First published in Dear Poetry Journal
The officials circle ‘round you like mothers
peering into the well, looking for water or
babies fallen in, having slipped on
intergenerational poverty or a banana
peel, both slick and unassuming.
The Mayor of Sinkholes and the Director of
Roadside Disrepair confer, agree that this
will not do; they strategize with the department
of cracks and crevices and public works
of art and calculate the depreciation of the road.
They stand around orange cones and caution
tape, arms crossed over chests as they mumble
condolences to the pieces of O’Donnell Street
that have dropped beneath their feet, lost,
irretrievable, not deemed worth saving.
They stuff your pores with tar, a patch job,
sparkling new and glossy black like onyx,
spackle your mouth shut with glue,
check the surface flatness with a level;
they tick the boxes, follow the process.
They give a press conference and dole out
statistics, the varying depths of sinkholes,
the number they’ve filled this year alone,
how they’re coming at you from all sides, but
what can they do if the city is destined to sink?

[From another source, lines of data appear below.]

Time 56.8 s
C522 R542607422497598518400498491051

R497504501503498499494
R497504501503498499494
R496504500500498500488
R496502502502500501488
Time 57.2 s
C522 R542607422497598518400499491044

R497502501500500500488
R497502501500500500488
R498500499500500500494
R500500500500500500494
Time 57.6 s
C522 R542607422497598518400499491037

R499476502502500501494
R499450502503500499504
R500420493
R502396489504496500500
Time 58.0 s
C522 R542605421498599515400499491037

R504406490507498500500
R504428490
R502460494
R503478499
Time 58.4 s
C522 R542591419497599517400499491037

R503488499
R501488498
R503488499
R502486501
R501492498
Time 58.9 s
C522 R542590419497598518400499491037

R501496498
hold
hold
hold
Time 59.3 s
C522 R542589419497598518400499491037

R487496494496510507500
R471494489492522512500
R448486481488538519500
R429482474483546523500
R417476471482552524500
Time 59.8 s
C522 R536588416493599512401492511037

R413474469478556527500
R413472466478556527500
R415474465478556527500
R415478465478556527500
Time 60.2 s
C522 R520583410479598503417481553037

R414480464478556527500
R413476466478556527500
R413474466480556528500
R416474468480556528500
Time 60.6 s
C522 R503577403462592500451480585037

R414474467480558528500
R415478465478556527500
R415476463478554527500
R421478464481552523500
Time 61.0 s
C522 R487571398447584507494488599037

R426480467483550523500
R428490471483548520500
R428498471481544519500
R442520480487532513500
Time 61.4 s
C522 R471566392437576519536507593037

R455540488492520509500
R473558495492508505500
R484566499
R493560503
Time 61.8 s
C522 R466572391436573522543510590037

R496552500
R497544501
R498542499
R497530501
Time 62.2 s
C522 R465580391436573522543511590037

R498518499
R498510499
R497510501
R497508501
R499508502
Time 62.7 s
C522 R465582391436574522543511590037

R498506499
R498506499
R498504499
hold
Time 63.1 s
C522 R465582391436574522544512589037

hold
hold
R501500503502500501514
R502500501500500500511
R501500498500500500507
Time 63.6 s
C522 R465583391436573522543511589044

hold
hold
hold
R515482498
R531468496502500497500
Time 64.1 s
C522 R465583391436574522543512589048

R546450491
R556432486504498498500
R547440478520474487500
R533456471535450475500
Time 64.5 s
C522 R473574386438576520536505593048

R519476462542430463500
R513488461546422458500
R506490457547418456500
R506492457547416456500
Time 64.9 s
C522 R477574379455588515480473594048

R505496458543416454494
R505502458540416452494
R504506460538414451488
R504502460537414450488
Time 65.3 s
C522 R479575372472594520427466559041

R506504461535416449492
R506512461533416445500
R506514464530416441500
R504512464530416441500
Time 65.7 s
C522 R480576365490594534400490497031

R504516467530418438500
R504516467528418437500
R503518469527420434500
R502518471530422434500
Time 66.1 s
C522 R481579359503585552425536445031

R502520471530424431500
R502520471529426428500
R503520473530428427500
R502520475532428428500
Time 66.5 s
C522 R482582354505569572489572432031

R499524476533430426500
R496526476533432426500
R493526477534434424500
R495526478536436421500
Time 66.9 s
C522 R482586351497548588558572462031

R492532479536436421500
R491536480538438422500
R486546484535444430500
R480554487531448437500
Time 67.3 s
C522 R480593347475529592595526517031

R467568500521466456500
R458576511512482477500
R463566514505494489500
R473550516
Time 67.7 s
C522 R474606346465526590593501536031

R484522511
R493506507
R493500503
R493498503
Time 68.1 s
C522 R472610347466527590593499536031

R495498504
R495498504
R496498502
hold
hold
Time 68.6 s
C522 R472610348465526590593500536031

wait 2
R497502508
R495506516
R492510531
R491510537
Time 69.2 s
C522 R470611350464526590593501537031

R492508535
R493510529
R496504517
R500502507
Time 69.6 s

You’ll try again next year, suck your stomach
in and pull; cars will plummet, SUVs and
pick-ups and that cyclist who wasn’t staying in
the fancy new bike lane, and the neighbors
will say I told you so, and shrug.
This time the Governor will step in,
will proclaim he can do it better, will smear
a different asphalt solution on the rebirthed
hole, will blame the lack of proper funding
when you swallow the tourists up the same.